Crowl’s criminal record shows charges for domestic abuse and drunk driving, some of which resulted in conviction. This was noted by the federal judge when his attorney tried to get him released before his trial. His attorney said he merited release as he was not a danger to society.

“He’s seen on video saying, ‘we overran the Capitol,’ his criminal history includes violence and alcohol offenses, he also demonstrated prior non-compliance. The suggestion to release him to a residence with nine firearms is a non-starter,” Judge Sharon Ovington said. Crowl was remanded back into custody awaiting a preliminary hearing in Ohio.

Crowl’s mother, Teresa Joann Rowe, told CNN her son has expressed increasingly hostile political views in recent years.

“It felt like he did a 180-degree turnaround, felt like the world owed him a living and had a big chip on his shoulder,” Rowe said. “I don’t know if it’s because life didn’t go the way he planned.”

Asked why she thinks Crowl may have been drawn to this extremist group, she said, “I would like to understand myself. I don’t get it.”

Caldwell, the third veteran named as a co-conspirator, lives in a secluded property down a country road in Berryville, Virginia, 400 miles from the Woodstock homes of Watkins and Crowl.

It is unclear how long Caldwell knew Crowl and Watkins.  But the FBI says they met up in Washington, DC. Crowl took video of himself and Watkins inside the Capitol and posted it on social media.

Outside the Capitol Caldwell made his feelings clear on January 6.

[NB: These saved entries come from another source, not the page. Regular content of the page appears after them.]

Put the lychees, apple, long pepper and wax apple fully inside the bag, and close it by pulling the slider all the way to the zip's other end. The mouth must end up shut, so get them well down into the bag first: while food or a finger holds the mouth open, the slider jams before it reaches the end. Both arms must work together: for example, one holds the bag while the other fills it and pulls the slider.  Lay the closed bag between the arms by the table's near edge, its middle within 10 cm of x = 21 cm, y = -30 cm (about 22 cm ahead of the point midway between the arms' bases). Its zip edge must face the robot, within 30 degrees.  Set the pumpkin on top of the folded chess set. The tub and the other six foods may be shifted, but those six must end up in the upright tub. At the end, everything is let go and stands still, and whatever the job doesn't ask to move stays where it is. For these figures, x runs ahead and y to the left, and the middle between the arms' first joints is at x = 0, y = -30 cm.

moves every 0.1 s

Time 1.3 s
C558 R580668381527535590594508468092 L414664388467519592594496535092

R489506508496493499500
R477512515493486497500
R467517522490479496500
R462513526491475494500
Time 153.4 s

“Everyone single b**** in there is a traitor, every single one,” he screamed in a video, appearing to refer to the legislators inside. 

Caldwell was a name in his local Virginia political circles. He was a delegate to the Clarke County, Virginia, Republican convention last year.

A lawyer temporarily assigned to Caldwell said at a detention hearing that his opposition to Biden’s election win was not out of the ordinary, and that he was not accused of a violent crime.

But the judge disagreed: “The conduct and statements of Mr. Caldwell and the others, it really is just pure lawlessness,” Magistrate Judge Joel Hoppe of the federal court in Harrisonburg, Virginia, said on Tuesday.

Strong support for Watkins

The village of Woodstock is home to about 300 people. Many of the homes are clustered around the crossroads, and the only traffic signal still fly “Trump 2020” banners. 

There is also the “Don’t Tread on Me” or Gadsden flag of the American Revolution and a Stars and Stripes being flown upside down — a signal of “dire distress,” according to the US code.

Some of the villagers were hostile to our CNN crew, calling the local sheriff to complain twice. Others were happier to talk and argued with their neighbors to back off. 

And even after all the video and social media posts showing Watkins ranting about storming the Capitol, Watkins’s boyfriend defends her.

“I do not believe the charges of conspiracy are at all fair,” Siniff said.

CNN’s Curt Devine contributed to this story.